发布时间:2011年07月11日 来源:梅州市人力资源和社会保障局 浏览次数:4612
市府直属和中央、省属驻梅各有关单位、市社会保险基金管理局,各县(市、区)人力资源和社会保障局:
为进一步完善我市城镇职工基本医疗保险制度,解决参保人因特病引起的门诊医疗费个人负担过重的问题。根据梅市社保〔2005〕5号、梅市劳社〔2008〕51号、〔2009〕51号精神,结合本市实际,经市政府同意,从2011年1月1日起,对我市城镇职工基本医疗保险特定病种门诊报销范围的有关规定作如下调整:
一、肾脏、心脏、肝脏置换移植后排异治疗的年限额标准,由原25000元调整为60000元;慢性肾功能衰竭(尿毒症透析治疗)原25000元调整为60000元。限额内报销比例按原规定执行。

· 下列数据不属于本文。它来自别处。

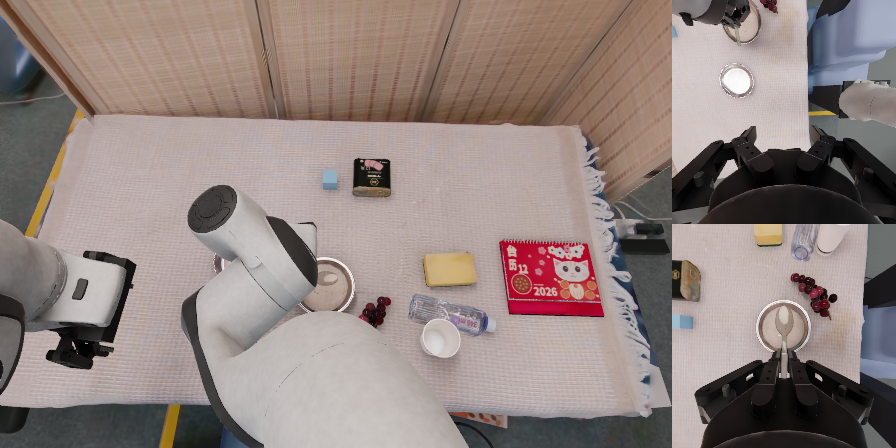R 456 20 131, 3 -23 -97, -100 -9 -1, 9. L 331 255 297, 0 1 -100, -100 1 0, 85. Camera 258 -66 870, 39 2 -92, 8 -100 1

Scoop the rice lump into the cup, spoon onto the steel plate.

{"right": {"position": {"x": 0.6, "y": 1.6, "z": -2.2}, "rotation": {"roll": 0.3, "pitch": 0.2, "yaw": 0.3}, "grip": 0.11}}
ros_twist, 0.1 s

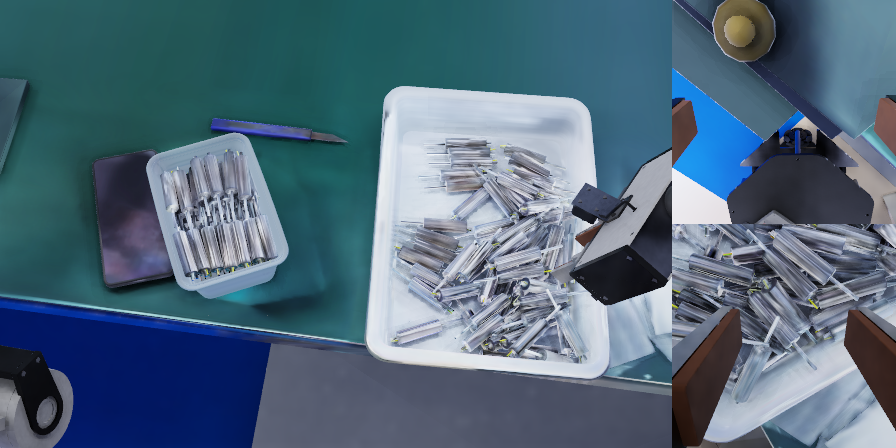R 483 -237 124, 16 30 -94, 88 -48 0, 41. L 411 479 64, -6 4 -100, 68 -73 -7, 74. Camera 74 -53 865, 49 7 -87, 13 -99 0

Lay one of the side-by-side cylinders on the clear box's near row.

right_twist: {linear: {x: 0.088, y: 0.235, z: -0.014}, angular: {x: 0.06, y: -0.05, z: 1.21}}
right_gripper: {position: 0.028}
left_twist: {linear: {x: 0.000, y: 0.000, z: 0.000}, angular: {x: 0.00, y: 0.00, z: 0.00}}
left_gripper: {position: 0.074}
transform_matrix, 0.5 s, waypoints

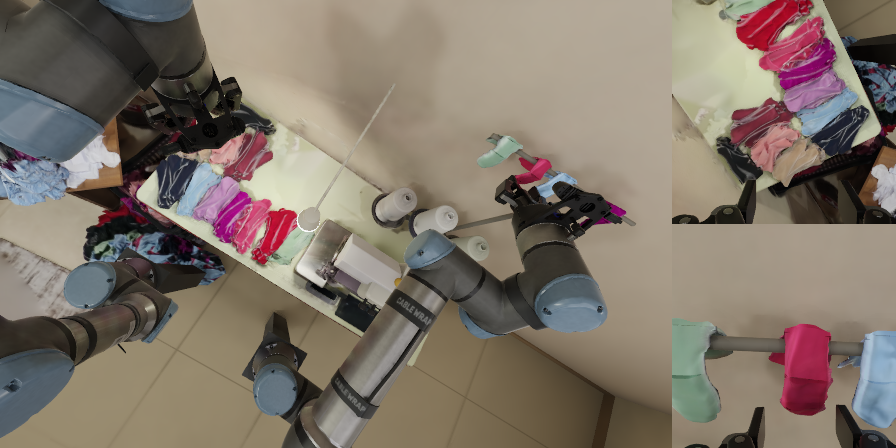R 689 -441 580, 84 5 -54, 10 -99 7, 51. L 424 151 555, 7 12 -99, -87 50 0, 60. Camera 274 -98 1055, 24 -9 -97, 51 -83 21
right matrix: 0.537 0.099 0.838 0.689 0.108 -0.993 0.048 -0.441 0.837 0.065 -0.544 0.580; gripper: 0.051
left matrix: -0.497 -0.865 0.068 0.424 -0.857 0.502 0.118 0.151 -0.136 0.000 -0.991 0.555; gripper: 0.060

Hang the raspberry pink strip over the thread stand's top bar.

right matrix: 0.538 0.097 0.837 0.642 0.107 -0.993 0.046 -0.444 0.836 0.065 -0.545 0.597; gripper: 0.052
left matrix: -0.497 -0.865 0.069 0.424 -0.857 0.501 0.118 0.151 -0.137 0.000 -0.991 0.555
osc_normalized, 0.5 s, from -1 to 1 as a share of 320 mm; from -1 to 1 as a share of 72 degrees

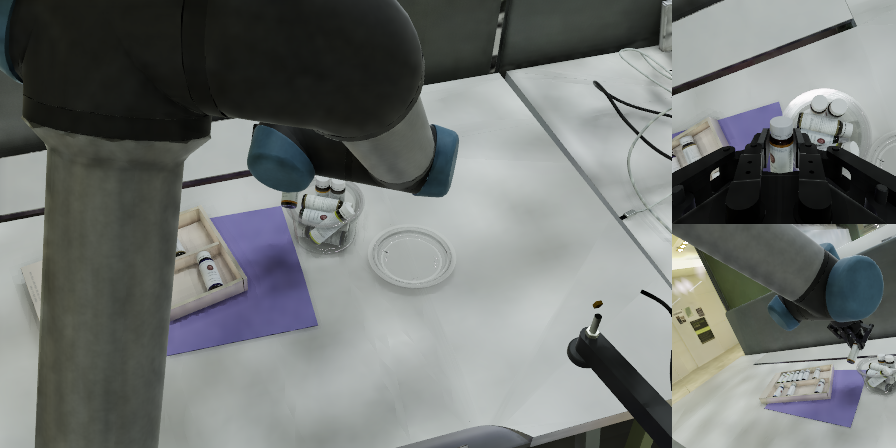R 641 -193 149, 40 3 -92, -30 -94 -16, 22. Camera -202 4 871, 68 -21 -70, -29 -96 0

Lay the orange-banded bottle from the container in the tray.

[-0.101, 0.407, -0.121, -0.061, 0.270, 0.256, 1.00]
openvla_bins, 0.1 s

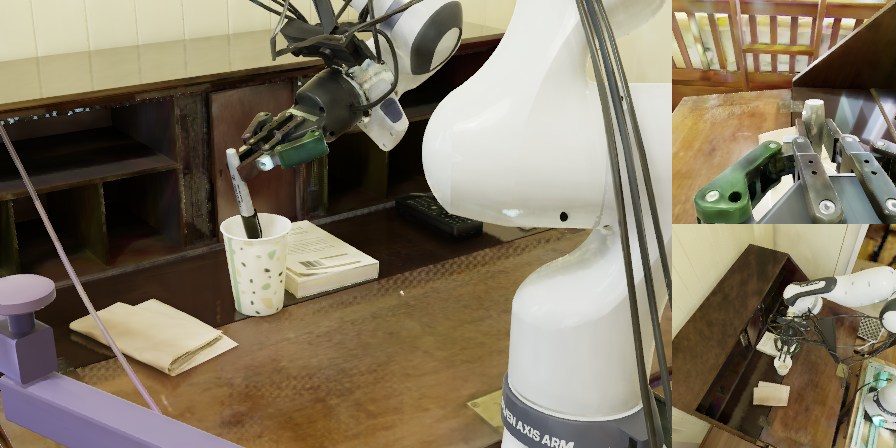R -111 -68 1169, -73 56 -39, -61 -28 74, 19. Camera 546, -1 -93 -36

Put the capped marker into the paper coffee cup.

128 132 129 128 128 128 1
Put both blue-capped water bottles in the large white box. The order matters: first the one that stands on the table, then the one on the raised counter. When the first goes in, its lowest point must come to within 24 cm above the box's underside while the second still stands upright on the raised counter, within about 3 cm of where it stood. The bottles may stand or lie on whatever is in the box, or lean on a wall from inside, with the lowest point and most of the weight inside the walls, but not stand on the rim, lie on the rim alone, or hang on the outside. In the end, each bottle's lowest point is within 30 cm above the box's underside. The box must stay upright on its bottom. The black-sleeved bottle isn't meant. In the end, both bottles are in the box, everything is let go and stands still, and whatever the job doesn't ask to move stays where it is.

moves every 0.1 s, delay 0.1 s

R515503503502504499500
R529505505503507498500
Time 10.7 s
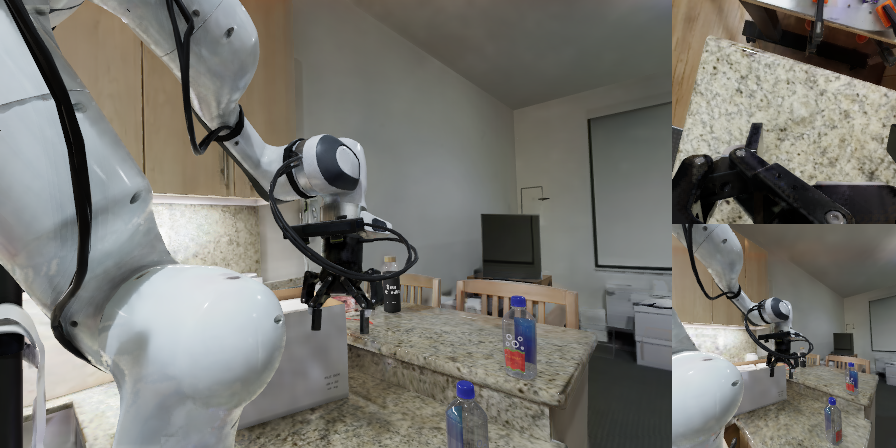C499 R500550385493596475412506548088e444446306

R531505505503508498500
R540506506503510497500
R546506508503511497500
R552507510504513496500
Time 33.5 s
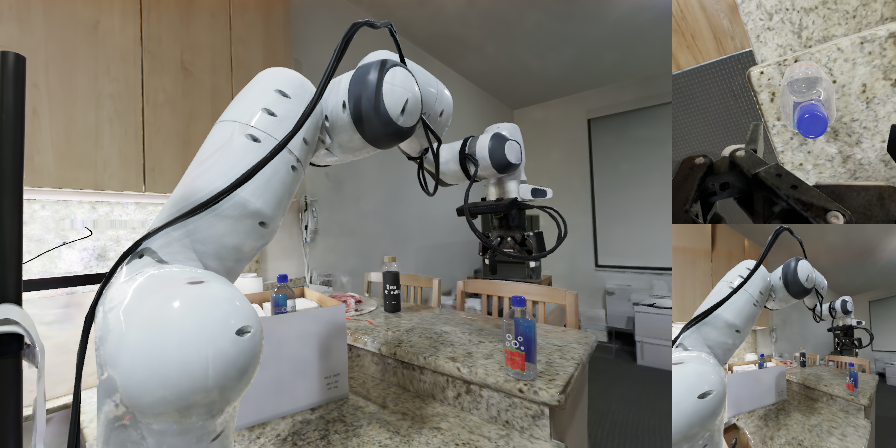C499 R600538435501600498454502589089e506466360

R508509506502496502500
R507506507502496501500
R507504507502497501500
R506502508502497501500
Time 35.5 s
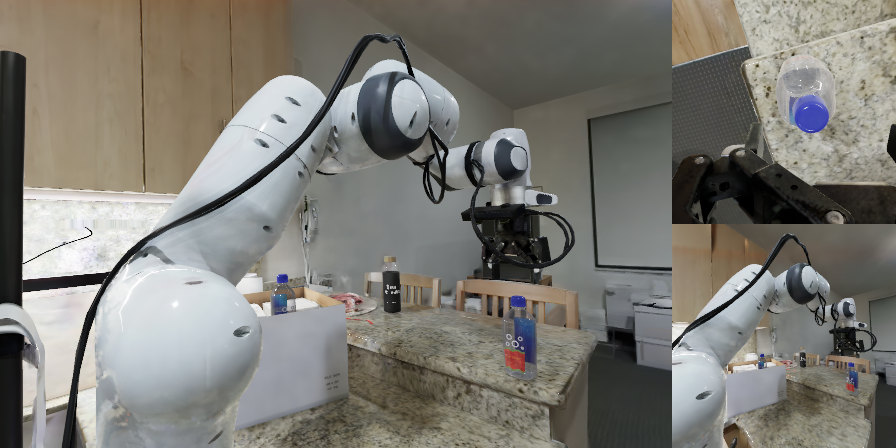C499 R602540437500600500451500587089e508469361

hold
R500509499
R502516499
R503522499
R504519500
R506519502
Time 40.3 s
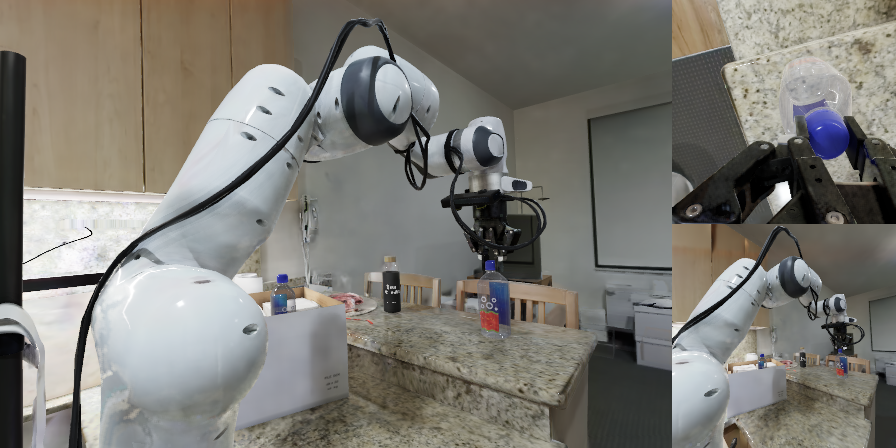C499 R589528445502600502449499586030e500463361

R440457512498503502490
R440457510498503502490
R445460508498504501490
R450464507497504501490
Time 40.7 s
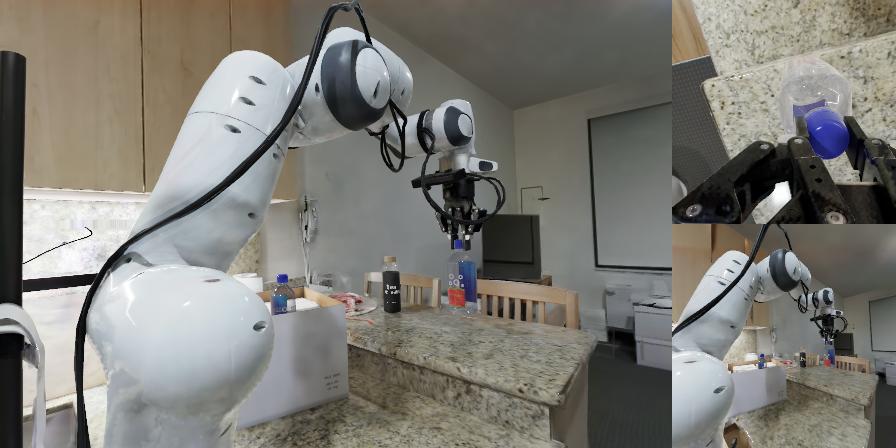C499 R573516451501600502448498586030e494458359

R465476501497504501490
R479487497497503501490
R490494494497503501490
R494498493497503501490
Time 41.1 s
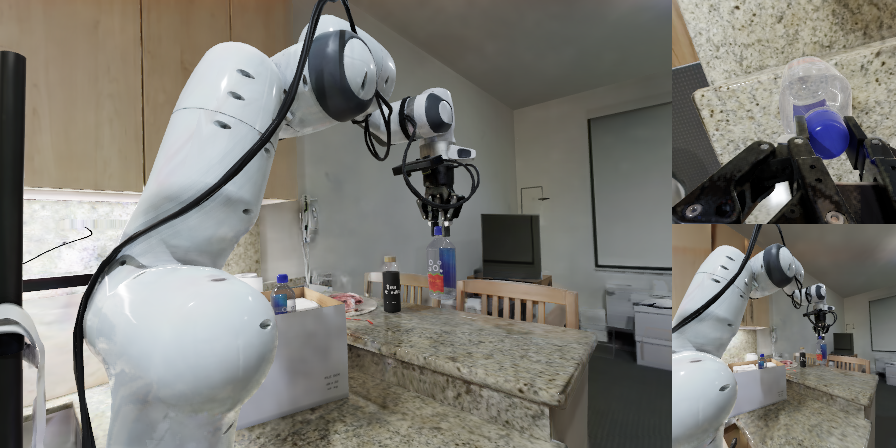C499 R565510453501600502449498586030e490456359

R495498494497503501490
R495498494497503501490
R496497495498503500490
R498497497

二、经批准的特定病种门诊医疗费报销资格除恶性肿瘤(放、化疗)一年内有效外,其他调整为三年内有效,参保人或代办人应于批准后的第三年10月至12月(恶性肿瘤放、化疗的,应于每年10月至12月)携带提供定点医疗机构的近半年病历、近期疾病诊断书和检查检验报告等相关资料,到参保地社保局办理复审手续。
复审未达到特定病种的认定标准或未按规定年审的,从下一个年度开始取消享受特定病种门诊相关待遇资格。补审后符合条件的,可继续享受待遇。
三、社保局要加强对特定病种门诊医疗费用报销资格的审核审批,本业务应成立审定小组。业务科(股)室受理后进行严格细致初审、复核,每月月底列表汇总报本局审定小组审批确认。
四、本通知未作调整的仍按原规定执行。